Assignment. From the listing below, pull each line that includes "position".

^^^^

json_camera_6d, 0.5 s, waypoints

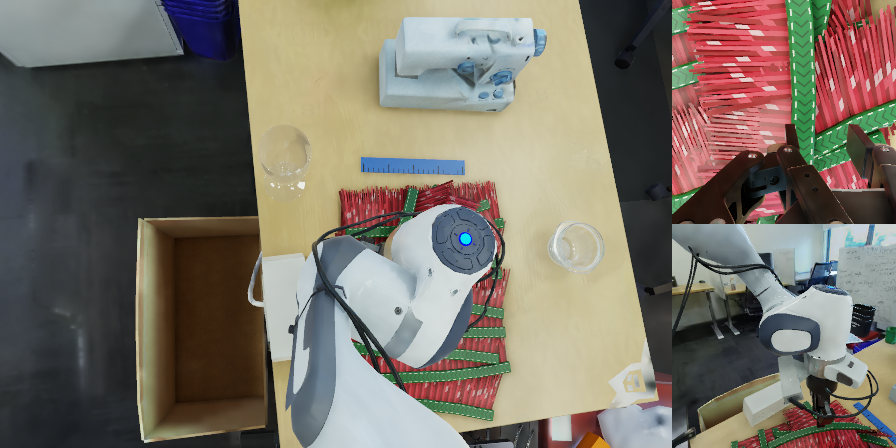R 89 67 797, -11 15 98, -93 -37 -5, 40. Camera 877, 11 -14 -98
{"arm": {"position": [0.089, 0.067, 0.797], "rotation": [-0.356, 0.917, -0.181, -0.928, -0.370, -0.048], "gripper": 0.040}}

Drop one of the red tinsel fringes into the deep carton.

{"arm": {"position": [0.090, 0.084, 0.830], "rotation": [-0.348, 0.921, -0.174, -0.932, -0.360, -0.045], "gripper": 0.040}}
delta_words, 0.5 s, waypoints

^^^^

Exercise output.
{"arm": {"position": [0.089, 0.067, 0.797], "rotation": [-0.356, 0.917, -0.181, -0.928, -0.370, -0.048], "gripper": 0.040}}
{"arm": {"position": [0.090, 0.084, 0.830], "rotation": [-0.348, 0.921, -0.174, -0.932, -0.360, -0.045], "gripper": 0.040}}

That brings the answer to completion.